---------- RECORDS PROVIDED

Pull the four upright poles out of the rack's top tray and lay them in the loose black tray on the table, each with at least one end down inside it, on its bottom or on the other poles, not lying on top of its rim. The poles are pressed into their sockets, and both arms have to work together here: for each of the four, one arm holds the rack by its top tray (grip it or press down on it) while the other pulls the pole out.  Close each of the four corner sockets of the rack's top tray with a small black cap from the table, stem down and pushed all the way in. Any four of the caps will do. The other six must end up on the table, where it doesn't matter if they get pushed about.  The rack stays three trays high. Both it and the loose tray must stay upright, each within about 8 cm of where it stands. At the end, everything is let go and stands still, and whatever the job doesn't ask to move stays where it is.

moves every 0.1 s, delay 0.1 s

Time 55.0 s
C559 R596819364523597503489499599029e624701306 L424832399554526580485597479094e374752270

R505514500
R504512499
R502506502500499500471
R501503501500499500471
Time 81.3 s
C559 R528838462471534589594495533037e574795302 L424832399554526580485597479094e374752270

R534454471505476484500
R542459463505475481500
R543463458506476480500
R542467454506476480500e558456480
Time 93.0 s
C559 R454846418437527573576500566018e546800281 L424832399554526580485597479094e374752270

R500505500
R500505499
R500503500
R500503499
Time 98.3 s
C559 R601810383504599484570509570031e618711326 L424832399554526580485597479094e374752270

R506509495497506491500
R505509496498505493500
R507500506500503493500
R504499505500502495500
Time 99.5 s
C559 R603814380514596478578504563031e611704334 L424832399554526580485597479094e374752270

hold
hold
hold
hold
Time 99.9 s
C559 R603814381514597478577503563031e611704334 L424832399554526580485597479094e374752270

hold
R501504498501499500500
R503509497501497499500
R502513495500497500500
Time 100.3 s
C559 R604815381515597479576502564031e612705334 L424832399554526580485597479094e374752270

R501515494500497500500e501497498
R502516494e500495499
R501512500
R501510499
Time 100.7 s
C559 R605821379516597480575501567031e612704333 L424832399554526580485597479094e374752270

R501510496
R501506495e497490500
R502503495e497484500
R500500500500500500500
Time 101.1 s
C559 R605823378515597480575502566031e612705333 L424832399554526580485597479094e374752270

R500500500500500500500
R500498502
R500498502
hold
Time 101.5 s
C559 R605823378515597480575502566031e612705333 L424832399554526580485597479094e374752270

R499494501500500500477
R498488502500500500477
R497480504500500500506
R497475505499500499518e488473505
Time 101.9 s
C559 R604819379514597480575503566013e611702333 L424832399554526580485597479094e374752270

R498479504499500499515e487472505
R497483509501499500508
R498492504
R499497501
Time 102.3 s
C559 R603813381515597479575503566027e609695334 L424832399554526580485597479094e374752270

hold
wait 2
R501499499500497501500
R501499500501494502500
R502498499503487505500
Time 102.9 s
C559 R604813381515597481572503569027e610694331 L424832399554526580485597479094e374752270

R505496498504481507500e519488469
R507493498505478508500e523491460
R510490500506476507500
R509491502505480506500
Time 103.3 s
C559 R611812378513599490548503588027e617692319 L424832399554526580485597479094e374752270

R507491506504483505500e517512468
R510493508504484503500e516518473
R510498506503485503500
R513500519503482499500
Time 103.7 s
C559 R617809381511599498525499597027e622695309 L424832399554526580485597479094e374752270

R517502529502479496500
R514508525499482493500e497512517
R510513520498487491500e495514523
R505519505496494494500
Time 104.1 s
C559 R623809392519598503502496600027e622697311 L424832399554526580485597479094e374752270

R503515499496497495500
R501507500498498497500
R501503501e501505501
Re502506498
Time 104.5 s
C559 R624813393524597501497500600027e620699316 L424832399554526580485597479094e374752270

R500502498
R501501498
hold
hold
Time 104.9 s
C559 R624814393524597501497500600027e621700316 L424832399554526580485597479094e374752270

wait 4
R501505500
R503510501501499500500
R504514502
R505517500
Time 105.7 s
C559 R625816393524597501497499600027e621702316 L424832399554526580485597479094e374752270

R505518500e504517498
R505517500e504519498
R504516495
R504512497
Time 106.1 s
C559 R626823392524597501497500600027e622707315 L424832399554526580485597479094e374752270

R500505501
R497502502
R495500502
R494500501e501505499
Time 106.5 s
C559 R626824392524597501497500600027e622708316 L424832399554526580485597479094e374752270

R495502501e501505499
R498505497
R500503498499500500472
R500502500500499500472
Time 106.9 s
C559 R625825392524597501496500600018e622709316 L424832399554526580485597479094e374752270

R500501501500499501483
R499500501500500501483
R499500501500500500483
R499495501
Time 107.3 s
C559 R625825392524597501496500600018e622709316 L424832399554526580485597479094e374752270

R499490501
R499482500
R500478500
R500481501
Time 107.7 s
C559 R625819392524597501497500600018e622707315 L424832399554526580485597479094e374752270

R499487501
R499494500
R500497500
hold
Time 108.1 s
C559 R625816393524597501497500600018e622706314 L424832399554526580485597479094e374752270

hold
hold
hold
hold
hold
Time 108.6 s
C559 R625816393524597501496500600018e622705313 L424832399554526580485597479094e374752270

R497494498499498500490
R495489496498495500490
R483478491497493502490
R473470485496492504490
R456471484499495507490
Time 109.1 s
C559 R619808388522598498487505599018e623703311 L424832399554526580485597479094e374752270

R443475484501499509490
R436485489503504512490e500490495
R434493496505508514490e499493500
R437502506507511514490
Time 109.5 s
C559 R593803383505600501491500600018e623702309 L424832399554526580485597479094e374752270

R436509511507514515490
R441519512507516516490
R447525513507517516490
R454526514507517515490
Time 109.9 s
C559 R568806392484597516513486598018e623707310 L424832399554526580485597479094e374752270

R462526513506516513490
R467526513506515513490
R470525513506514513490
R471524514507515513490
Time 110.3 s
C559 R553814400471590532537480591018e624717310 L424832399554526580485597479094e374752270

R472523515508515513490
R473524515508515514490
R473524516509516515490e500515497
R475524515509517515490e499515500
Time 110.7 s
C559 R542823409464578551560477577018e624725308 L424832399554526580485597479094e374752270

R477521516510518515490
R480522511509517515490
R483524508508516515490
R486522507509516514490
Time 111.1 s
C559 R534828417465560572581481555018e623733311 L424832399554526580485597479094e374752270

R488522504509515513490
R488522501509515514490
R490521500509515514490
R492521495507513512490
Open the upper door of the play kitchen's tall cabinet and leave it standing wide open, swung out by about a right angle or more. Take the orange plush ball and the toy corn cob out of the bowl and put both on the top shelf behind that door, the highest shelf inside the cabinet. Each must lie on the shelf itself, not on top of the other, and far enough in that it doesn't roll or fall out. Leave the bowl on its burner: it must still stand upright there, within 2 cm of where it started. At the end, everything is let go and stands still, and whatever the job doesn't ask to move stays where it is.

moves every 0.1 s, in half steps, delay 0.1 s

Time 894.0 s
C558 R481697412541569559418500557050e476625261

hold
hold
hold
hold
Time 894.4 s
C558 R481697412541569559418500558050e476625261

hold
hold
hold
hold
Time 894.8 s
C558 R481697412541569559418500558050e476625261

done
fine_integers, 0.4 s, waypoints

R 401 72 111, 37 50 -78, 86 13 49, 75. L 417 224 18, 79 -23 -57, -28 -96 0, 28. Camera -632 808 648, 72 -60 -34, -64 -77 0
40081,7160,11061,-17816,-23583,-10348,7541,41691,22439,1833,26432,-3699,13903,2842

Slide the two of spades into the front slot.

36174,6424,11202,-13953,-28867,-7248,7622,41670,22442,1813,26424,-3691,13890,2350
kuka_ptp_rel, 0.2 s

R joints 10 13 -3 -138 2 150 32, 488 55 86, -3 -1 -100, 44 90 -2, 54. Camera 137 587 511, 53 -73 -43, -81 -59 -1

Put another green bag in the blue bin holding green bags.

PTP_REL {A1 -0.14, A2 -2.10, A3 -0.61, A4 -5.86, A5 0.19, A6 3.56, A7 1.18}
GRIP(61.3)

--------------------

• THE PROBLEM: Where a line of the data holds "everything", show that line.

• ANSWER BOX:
Pull the four upright poles out of the rack's top tray and lay them in the loose black tray on the table, each with at least one end down inside it, on its bottom or on the other poles, not lying on top of its rim. The poles are pressed into their sockets, and both arms have to work together here: for each of the four, one arm holds the rack by its top tray (grip it or press down on it) while the other pulls the pole out.  Close each of the four corner sockets of the rack's top tray with a small black cap from the table, stem down and pushed all the way in. Any four of the caps will do. The other six must end up on the table, where it doesn't matter if they get pushed about.  The rack stays three trays high. Both it and the loose tray must stay upright, each within about 8 cm of where it stands. At the end, everything is let go and stands still, and whatever the job doesn't ask to move stays where it is.
Open the upper door of the play kitchen's tall cabinet and leave it standing wide open, swung out by about a right angle or more. Take the orange plush ball and the toy corn cob out of the bowl and put both on the top shelf behind that door, the highest shelf inside the cabinet. Each must lie on the shelf itself, not on top of the other, and far enough in that it doesn't roll or fall out. Leave the bowl on its burner: it must still stand upright there, within 2 cm of where it started. At the end, everything is let go and stands still, and whatever the job doesn't ask to move stays where it is.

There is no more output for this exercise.